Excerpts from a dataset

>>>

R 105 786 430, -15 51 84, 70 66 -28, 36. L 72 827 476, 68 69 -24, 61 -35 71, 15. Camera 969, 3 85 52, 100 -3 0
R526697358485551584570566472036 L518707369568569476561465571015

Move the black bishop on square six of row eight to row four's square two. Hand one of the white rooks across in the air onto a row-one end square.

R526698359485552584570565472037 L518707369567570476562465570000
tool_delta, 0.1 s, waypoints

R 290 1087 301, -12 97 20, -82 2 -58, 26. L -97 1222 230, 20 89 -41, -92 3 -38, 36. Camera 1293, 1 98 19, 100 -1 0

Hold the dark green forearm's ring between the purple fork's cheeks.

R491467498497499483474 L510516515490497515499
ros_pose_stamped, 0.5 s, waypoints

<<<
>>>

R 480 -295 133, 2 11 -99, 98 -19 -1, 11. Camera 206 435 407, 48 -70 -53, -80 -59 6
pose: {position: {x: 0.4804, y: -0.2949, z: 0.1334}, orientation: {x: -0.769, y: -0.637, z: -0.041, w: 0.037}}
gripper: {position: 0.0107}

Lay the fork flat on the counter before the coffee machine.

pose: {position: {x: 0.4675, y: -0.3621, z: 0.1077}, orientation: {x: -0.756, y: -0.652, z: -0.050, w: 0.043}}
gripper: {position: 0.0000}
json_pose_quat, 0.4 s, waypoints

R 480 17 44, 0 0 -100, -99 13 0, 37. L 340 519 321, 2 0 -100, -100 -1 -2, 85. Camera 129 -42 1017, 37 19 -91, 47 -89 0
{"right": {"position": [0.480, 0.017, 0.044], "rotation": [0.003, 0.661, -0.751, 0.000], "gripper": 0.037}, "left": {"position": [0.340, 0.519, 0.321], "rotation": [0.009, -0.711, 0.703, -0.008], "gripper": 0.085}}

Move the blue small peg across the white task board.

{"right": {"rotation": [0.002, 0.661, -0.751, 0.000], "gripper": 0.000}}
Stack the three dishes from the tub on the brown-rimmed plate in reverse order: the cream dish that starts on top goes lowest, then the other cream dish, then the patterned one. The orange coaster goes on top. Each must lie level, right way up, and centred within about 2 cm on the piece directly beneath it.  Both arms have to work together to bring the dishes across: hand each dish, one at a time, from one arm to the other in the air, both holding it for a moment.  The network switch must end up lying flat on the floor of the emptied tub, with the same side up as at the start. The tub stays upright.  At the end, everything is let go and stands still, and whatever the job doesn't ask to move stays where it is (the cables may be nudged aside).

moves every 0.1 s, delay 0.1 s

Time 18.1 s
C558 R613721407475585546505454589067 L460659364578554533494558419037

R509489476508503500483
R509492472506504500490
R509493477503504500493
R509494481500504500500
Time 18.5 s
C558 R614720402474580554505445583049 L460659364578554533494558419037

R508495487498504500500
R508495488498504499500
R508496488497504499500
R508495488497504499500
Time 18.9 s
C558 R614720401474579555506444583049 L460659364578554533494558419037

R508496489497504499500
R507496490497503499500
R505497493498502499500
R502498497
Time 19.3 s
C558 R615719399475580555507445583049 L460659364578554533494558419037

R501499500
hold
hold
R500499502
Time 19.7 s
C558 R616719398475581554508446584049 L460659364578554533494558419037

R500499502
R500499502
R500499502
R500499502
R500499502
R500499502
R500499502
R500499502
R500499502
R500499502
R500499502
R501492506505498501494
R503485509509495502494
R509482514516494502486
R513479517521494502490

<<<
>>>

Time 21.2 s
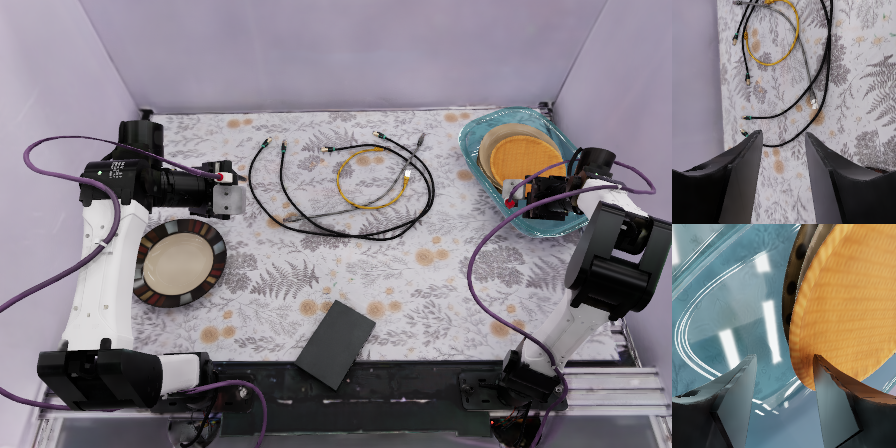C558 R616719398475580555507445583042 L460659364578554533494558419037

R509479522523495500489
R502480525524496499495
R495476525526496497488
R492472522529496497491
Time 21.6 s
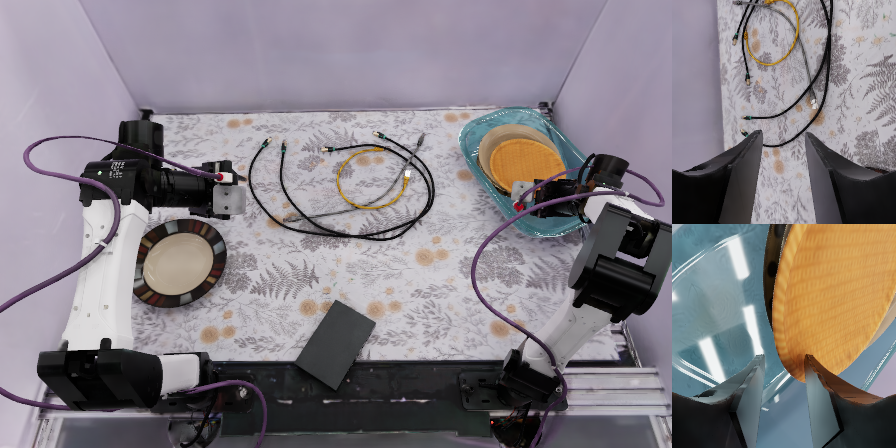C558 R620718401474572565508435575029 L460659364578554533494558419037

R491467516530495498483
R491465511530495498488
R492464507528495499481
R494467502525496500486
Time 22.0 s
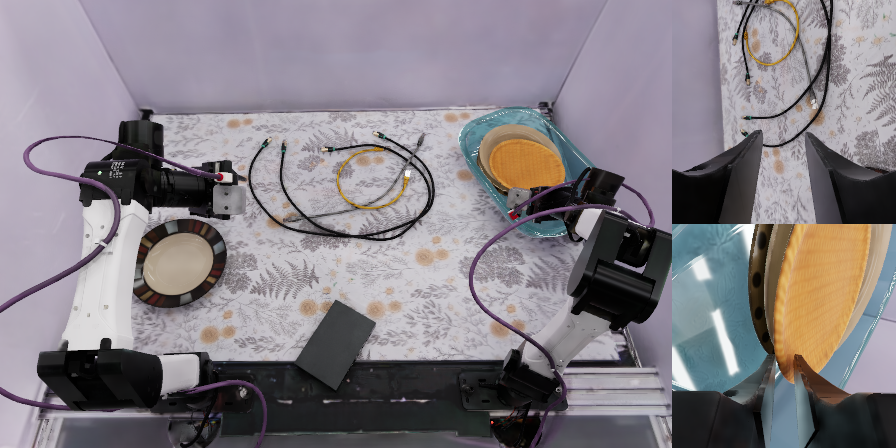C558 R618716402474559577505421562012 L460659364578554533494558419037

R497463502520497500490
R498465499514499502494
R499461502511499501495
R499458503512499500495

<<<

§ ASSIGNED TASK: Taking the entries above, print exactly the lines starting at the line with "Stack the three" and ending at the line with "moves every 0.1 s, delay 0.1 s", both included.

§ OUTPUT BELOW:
Stack the three dishes from the tub on the brown-rimmed plate in reverse order: the cream dish that starts on top goes lowest, then the other cream dish, then the patterned one. The orange coaster goes on top. Each must lie level, right way up, and centred within about 2 cm on the piece directly beneath it.  Both arms have to work together to bring the dishes across: hand each dish, one at a time, from one arm to the other in the air, both holding it for a moment.  The network switch must end up lying flat on the floor of the emptied tub, with the same side up as at the start. The tub stays upright.  At the end, everything is let go and stands still, and whatever the job doesn't ask to move stays where it is (the cables may be nudged aside).

moves every 0.1 s, delay 0.1 s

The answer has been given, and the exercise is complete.